MTH 7241
Practice Problems for Test 1
数学测试代考 1).Four balls are chosen at random from a box which contains two Red balls and some number of Green balls. The probability that both Red balls are
1).
Four balls are chosen at random from a box which contains two Red balls and some number of Green balls. The probability that both Red balls are chosen is twice the probability that neither Red ball is chosen. How many Green balls are in the box?
2). 数学测试代考
A maze for rats is constructed with two doors; door 1 immediately leads to the exit, door 2 leads back to the maze after 1 minute. Assume that a rat is equally likely to choose either door at all times, and that if several rats are in the maze then they choose independently.
a). A rat is put in the maze. Find the expected time until it escapes.
b). Two rats are put in the maze. Find the expected time until the first escape occurs, and find the expected time until both escape.
c). Suppose n rats are put in the maze. Find the expected time until the first escape occurs. [Hint: you may want to condition on the first choices made by all the rats].
3). 数学测试代考
A biased coin has probability p of coming up Heads. The coin is tossed repeatedly.

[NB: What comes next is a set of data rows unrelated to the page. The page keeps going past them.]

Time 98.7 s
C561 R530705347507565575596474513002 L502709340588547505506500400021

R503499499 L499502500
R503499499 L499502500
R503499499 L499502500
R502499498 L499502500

Let N2 be the number of tosses until the first occurrence of the sequence (Heads, Tails). Use the conditional expectation method to compute E[N2]. [Hint: follow the methodology used in class, when we computed the expected number of tosses until the first occurrence of Heads. You will find it useful to first separately compute E[N2|H1] where H1 is the event that the first toss comes up Heads].
4).
Mary’s bowl of spaghetti contains n She selects two ends at random and joins them together. She does this until there are no ends left. What is the expected number of spaghetti hoops in the bowl?
5). 数学测试代考
3 balls are distributed in 3 boxes. At each step, one of the balls is selected at random, taken out of whichever box it is in, and moved at random to one of the other boxes. Let Xn be the number of balls in the first box, after n steps.
a). Find the transition matrix of the chain X0, X1, . . ..
b). Find the stationary distribution of the chain.
Number the states {1, 2, 3, 4} in the order presented.
a). Find and classify the equivalence classes of the states (irreducible and transient).
b). Find a stationary distribution for the chain.
7). 数学测试代考
Suppose that coin 1 has probability 0.7 of coming up Heads, and coin 2 has probability 0.4 of coming up Heads. If the coin tossed today comes up Heads, then we select coin 1 to toss tomorrow, and if it comes up Tails, then we select coin 2 to toss tomorrow. If the coin initially tossed is equally likely to be coin 1 or coin 2, then what is the probability that the coin tossed on the third day after the initial toss is coin 1?